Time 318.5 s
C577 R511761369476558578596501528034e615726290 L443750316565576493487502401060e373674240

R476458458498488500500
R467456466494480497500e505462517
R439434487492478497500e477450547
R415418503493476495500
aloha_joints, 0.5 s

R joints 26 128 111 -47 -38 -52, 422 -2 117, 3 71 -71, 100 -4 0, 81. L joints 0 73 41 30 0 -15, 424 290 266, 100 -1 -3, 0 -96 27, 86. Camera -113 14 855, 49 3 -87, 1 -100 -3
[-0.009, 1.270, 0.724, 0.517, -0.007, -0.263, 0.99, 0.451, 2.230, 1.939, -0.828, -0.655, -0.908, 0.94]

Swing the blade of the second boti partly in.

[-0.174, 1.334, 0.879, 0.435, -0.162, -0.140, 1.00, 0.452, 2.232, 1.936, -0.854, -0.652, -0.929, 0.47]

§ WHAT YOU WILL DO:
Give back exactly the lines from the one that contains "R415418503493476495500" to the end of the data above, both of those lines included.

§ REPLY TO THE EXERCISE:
R415418503493476495500
aloha_joints, 0.5 s

R joints 26 128 111 -47 -38 -52, 422 -2 117, 3 71 -71, 100 -4 0, 81. L joints 0 73 41 30 0 -15, 424 290 266, 100 -1 -3, 0 -96 27, 86. Camera -113 14 855, 49 3 -87, 1 -100 -3
[-0.009, 1.270, 0.724, 0.517, -0.007, -0.263, 0.99, 0.451, 2.230, 1.939, -0.828, -0.655, -0.908, 0.94]

Swing the blade of the second boti partly in.

[-0.174, 1.334, 0.879, 0.435, -0.162, -0.140, 1.00, 0.452, 2.232, 1.936, -0.854, -0.652, -0.929, 0.47]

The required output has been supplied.